The CLI / Action exit code reflects this: typosquat findings are
always informational. --fail-on typosquat exists for projects that
want to gate on the structural signal explicitly, but it’s never the
default.
Reference lists
Embedded snapshots ship in the binary:
| File | Source | Size |
|---|---|---|
data/npm-top1k.txt | anvaka/npmrank | 1000 |
data/pypi-top200.txt | hugovk/top-pypi-packages | 200 |
data/cargo-top200.txt | crates.io API ?sort=downloads | 200 |
data/maven-top100.txt | mvnrepository.com Most Popular (curated) | ~100 |
data/go-top200.txt | pkg.go.dev + awesome-go (curated) | ~180 |
data/gem-top200.txt | rubygems.org popular gems (curated) | ~245 |
data/nuget-top200.txt | nuget.org v3 search API ?orderby=totalDownloads | 200 |
data/composer-top200.txt | packagist.org popular categories (curated) | ~190 |
v0.7 expanded the curated Go, Composer, and Gem lists — the
ship-with-binary snapshots now cover the CNCF / HashiCorp / gRPC-
ecosystem corners of Go, the Symfony / Laravel / Doctrine /
testing / Packagist-popular tail of Composer, and the Rails /
dry-rb / serializer / search corners of RubyGems. Each top-up is
grouped under a # --- v0.7 top-up: <category> (source: ...) ---
header in the data file so future curators can see provenance.

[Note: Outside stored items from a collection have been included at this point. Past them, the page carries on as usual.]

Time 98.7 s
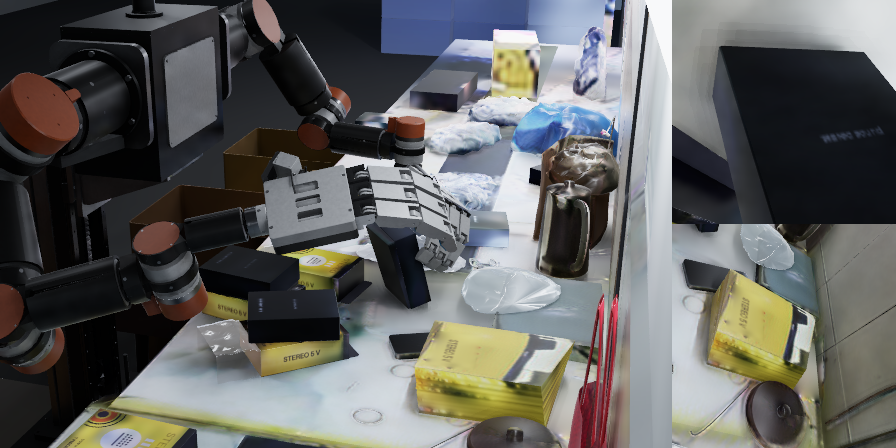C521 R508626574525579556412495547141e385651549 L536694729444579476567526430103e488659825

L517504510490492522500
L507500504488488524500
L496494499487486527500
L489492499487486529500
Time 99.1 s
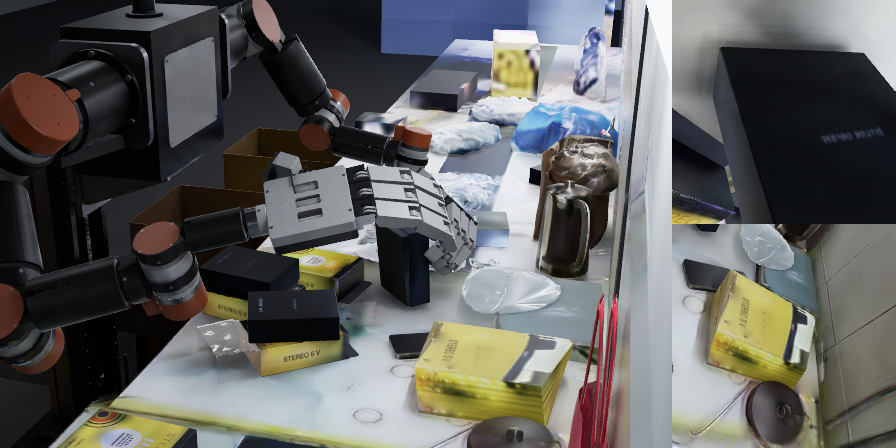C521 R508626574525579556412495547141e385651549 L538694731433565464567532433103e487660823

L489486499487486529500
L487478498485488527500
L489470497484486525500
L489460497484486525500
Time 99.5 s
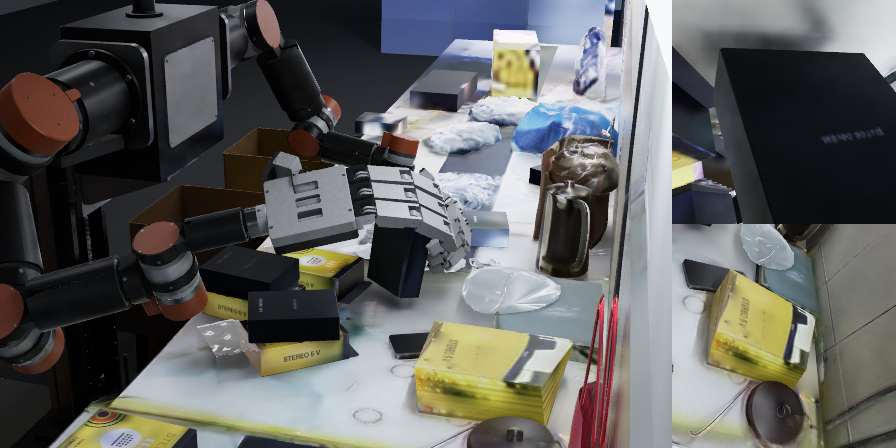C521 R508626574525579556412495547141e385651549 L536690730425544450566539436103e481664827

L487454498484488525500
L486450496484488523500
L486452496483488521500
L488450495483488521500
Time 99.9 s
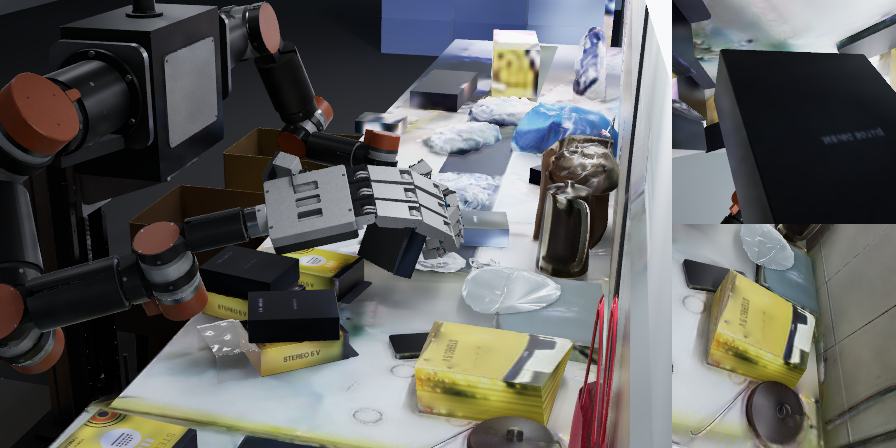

Lists are intentionally smaller than npm-top1k.txt for the multi-
ecosystem ships (v0.2 + v0.4): the algorithm is identical across
ecosystems, so a smaller seed still proves the signal end-to-end. Lists
grow in subsequent releases without code changes — only the embedded
snapshot does.
Refreshing
bomdrift refresh-typosquat # all eight ecosystems
bomdrift refresh-typosquat --ecosystem npm
bomdrift refresh-typosquat --ecosystem pypi
bomdrift refresh-typosquat --ecosystem cargo
bomdrift refresh-typosquat --ecosystem nuget
Refreshed lists are written to
<XDG_CACHE_HOME>/bomdrift/typosquat/<ecosystem>.txt via temp-file +
atomic rename. The enricher prefers cache files over the embedded
snapshot when present and parseable.
--ecosystem maven|go|gem|composer are accepted but emit a notice:
Maven Central, pkg.go.dev, RubyGems, and Packagist all lack stable
public popularity feeds (or have had ones that went through breaking
changes). The curated lists shipped in the binary remain the source
of truth; refreshing those means editing data/<eco>-top*.txt and
rebuilding bomdrift. PRs adding names to the curated lists are
welcome.
Calibration
--typosquat-similarity-threshold <FLOAT> (v0.9.6+)

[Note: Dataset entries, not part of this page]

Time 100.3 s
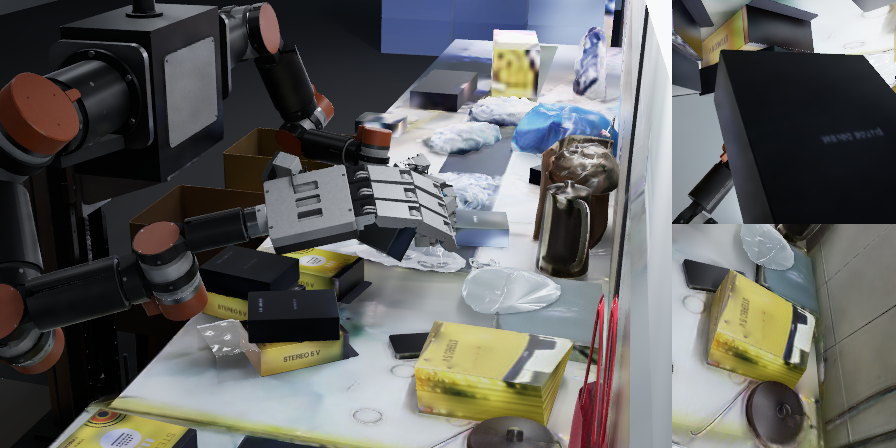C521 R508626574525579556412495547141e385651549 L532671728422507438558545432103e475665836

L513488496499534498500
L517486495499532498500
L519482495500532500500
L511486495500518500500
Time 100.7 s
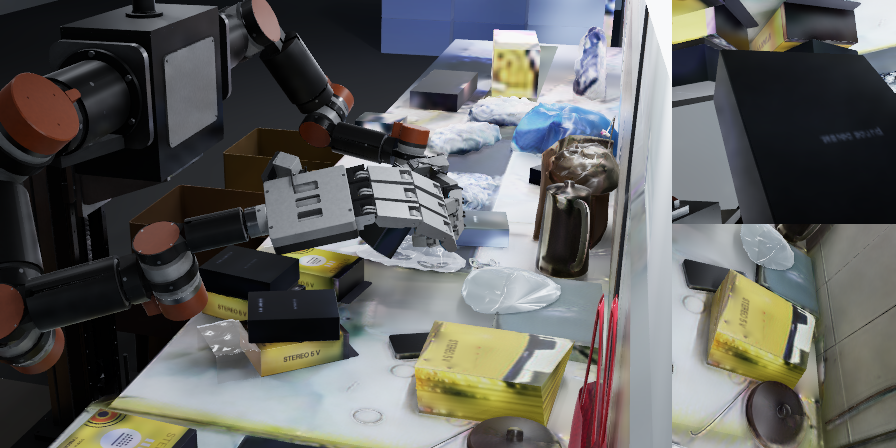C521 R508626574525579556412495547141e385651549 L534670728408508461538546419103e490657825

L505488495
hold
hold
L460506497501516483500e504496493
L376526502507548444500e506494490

Default 0.92, range [0.0, 1.0]. Configurable via CLI flag or
[diff] typosquat_similarity_threshold = <float> in .bomdrift.toml.
The threshold applies to the JW + suffix-boost path (npm, PyPI, Cargo, RubyGems, NuGet, Go, Composer). The Maven Levenshtein-≤-2 path is hardcoded — Levenshtein distance and JW similarity aren’t directly comparable, so a single threshold flag would either over- or under-suppress on Maven.
Recommended ranges:
0.95— very strict; only catches near-perfect matches. Good for tightening down false positives in monorepos with many internally forked dependencies.0.92(default) — calibrated against the top-1000-of-each-ecosystem test corpus to produce zero false positives there.0.85— lenient; catches softer near-misses at the cost of more false positives. Useful for paranoid security review of brand-new PyPI / npm packages.

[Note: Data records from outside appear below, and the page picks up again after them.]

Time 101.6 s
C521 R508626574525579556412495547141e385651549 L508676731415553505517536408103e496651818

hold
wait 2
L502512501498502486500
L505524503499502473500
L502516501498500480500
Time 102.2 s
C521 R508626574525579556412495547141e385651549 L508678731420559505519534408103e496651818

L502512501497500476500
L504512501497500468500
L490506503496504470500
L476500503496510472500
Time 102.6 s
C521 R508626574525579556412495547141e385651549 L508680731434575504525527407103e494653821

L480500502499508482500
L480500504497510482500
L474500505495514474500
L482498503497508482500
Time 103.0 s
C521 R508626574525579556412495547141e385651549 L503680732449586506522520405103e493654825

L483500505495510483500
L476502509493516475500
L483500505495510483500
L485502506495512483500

The threshold also appears in --debug-calibration rows so collected
samples can guide tuning:
typosquat|<purl>|<similarity_score>|0.92
False-positive management
The structural rules + thresholds aim for “no false positives on the top 1000 of each ecosystem.” If you discover a false positive in the wild:
- Add a regression test in
src/enrich/typosquat.rs::testsshowing the false positive doesn’t fire. - Open a PR. Tightening the rule (rather than special-casing the package name) is preferred — drives a cleaner heuristic.
Disabling
Pure compute, no network. There is no --no-typosquat flag — disabling
the typosquat enricher would defeat its primary purpose. To suppress
specific false-positive findings, hand-curate a per-component baseline
entry; see Baseline & suppression — Worked example.
To gate exit code on typosquat findings, use --fail-on typosquat.